We mostly normalized some plurals and generalized some words like F-16 to plane.
# Auto-annotations from DIMATEX model:
Files TEST_LIST_WORD_REF_EST_FLAB and TEST_LIST_WORD_REF_EST_FLABT provide
auto-annotations from DIMATEX model.
FILES and their FORMAT:
image_name_fig6_CBMI2005.txt
NOVEL_LIST_WORD_REF
TEST_LIST_WORD_REF_EST_FLAB
TEST_LIST_WORD_REF_EST_FLABT
TRAIN_LIST_WORD_REF
vocabulary_adaptation.txt
words_13911
# File vocabulary_adaptation.txt
Give the vocabulary adaptation of 267 words manually generated at LSIS from the 325 original words.
We mostly normalized some plurals and generalized some words like F-16 to plane.
File format:
newword1:oldword1
newword2:oldword2
...
# File words_13911
The normalized lexicon used in CBMI paper.
The line number is the word number.
# File TRAIN_LIST_WORD_REF
Columns
1 Train set image COREL number.
2:6 Number of the COREL reference words (in our lexicon) for each image. 0 is for no word.

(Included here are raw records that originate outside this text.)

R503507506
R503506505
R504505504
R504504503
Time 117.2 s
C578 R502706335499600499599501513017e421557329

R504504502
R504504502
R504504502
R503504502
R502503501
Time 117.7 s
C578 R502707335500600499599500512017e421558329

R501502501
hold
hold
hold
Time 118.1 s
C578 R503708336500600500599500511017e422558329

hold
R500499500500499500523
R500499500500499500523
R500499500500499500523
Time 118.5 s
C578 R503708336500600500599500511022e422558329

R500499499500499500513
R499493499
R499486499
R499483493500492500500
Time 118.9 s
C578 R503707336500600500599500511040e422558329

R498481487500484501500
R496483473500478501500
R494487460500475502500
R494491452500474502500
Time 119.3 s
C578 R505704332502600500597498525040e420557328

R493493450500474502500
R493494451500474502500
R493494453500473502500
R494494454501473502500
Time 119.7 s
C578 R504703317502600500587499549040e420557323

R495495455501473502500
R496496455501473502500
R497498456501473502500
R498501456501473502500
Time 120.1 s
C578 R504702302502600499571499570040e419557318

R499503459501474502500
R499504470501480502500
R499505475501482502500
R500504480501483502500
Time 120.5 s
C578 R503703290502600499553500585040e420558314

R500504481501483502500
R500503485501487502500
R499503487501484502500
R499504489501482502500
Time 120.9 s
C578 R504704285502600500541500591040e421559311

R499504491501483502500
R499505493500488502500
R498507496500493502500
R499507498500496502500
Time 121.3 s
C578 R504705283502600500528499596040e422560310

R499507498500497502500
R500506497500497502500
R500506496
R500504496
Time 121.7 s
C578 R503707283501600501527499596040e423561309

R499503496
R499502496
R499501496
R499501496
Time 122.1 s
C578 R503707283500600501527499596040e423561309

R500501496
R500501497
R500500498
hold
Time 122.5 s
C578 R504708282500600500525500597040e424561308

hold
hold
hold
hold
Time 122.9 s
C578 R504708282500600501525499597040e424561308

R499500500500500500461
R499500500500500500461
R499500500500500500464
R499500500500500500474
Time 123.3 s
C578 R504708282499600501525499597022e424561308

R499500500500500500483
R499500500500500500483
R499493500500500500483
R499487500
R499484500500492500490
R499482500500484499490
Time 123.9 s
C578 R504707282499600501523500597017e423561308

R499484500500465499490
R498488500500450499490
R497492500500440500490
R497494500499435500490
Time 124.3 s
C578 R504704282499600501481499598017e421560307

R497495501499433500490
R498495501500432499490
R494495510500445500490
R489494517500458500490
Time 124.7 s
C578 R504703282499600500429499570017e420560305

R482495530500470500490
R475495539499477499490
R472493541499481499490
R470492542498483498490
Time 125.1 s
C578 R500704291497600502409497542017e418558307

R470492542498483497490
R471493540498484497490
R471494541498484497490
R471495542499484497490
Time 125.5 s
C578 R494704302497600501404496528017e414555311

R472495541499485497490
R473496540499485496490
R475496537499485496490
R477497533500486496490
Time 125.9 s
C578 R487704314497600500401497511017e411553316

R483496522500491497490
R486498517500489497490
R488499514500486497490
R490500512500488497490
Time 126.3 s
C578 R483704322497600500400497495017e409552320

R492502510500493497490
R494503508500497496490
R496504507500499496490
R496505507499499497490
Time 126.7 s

# File TEST_LIST_WORD_REF_EST_FLAB/TEST_LIST_WORD_REF_EST_FLABT
Columns
1 Test set image COREL number.
2:6 Number of the COREL reference words (in our lexicon) for each image. 0 is for no word.
7:16 The 10 first estimated words sorted from high to low probabilities (Method = E1 FLAB see CBMI05).
# File NOVEL_LIST_WORD_REF (other images from Kobus Barnard set)
Columns
1 Novel image number.
2:6 Reference
# File image_name_fig6_CBMI2005.txt
List the image numbers demonstrated in figure 6 of the paper.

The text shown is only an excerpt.